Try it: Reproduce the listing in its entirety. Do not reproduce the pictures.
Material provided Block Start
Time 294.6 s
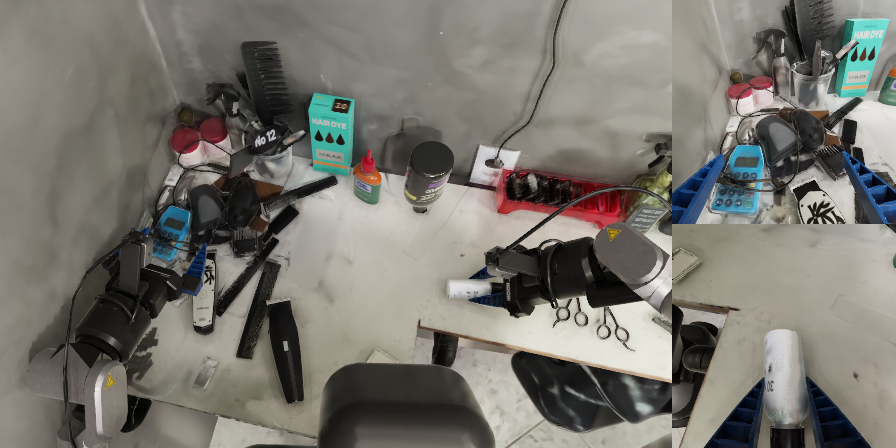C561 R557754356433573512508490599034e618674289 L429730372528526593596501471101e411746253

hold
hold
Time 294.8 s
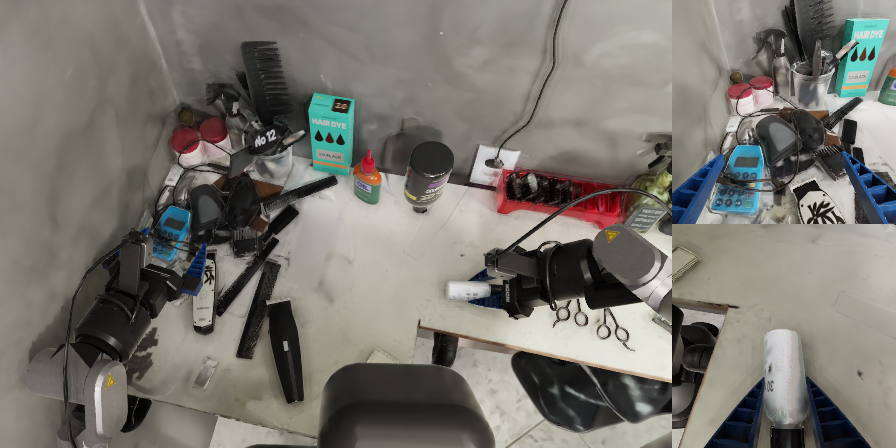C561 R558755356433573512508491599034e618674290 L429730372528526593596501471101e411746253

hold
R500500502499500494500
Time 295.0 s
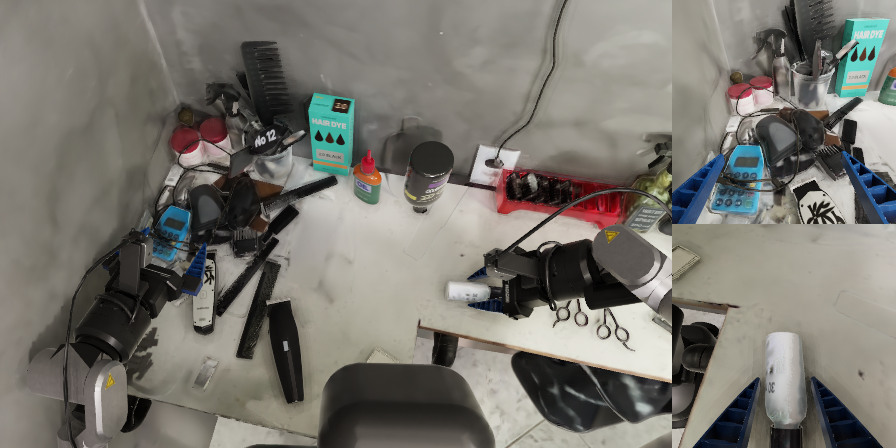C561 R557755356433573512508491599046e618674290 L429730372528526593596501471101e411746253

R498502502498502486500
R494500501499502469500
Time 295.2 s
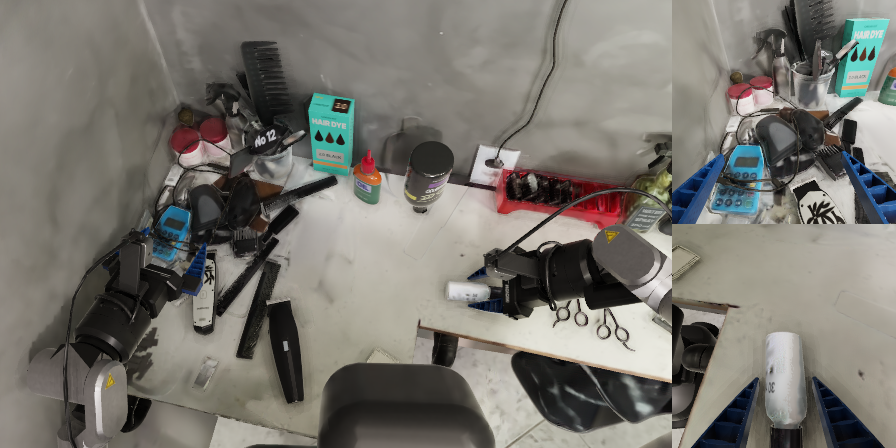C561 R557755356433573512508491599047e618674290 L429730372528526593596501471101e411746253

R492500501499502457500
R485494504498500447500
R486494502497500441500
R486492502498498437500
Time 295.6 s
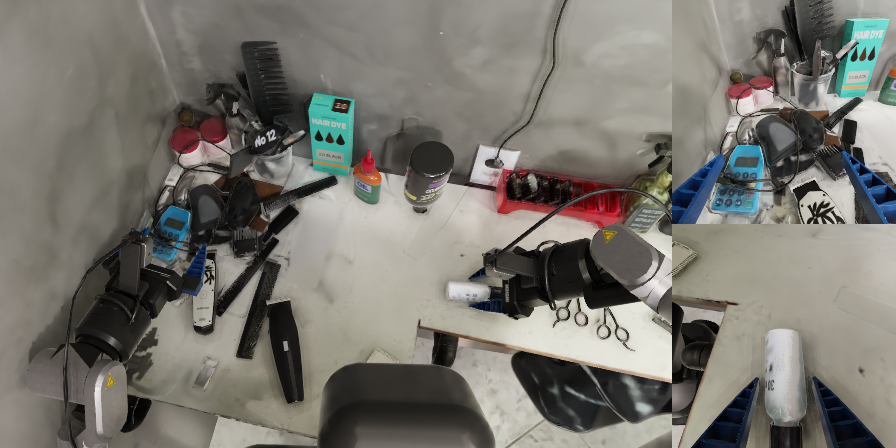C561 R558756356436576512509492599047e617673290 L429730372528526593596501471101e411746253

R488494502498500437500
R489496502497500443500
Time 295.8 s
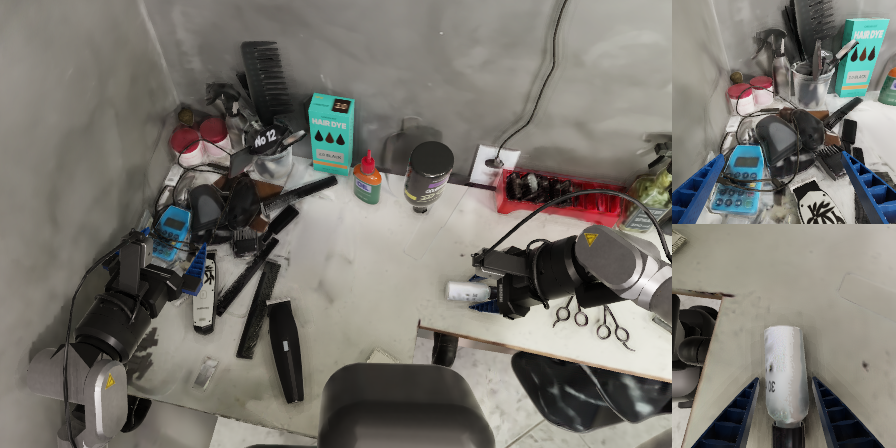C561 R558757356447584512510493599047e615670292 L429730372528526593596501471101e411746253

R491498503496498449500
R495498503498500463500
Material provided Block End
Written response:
Time 294.6 s
C561 R557754356433573512508490599034e618674289 L429730372528526593596501471101e411746253

hold
hold
Time 294.8 s
C561 R558755356433573512508491599034e618674290 L429730372528526593596501471101e411746253

hold
R500500502499500494500
Time 295.0 s
C561 R557755356433573512508491599046e618674290 L429730372528526593596501471101e411746253

R498502502498502486500
R494500501499502469500
Time 295.2 s
C561 R557755356433573512508491599047e618674290 L429730372528526593596501471101e411746253

R492500501499502457500
R485494504498500447500
R486494502497500441500
R486492502498498437500
Time 295.6 s
C561 R558756356436576512509492599047e617673290 L429730372528526593596501471101e411746253

R488494502498500437500
R489496502497500443500
Time 295.8 s
C561 R558757356447584512510493599047e615670292 L429730372528526593596501471101e411746253

R491498503496498449500
R495498503498500463500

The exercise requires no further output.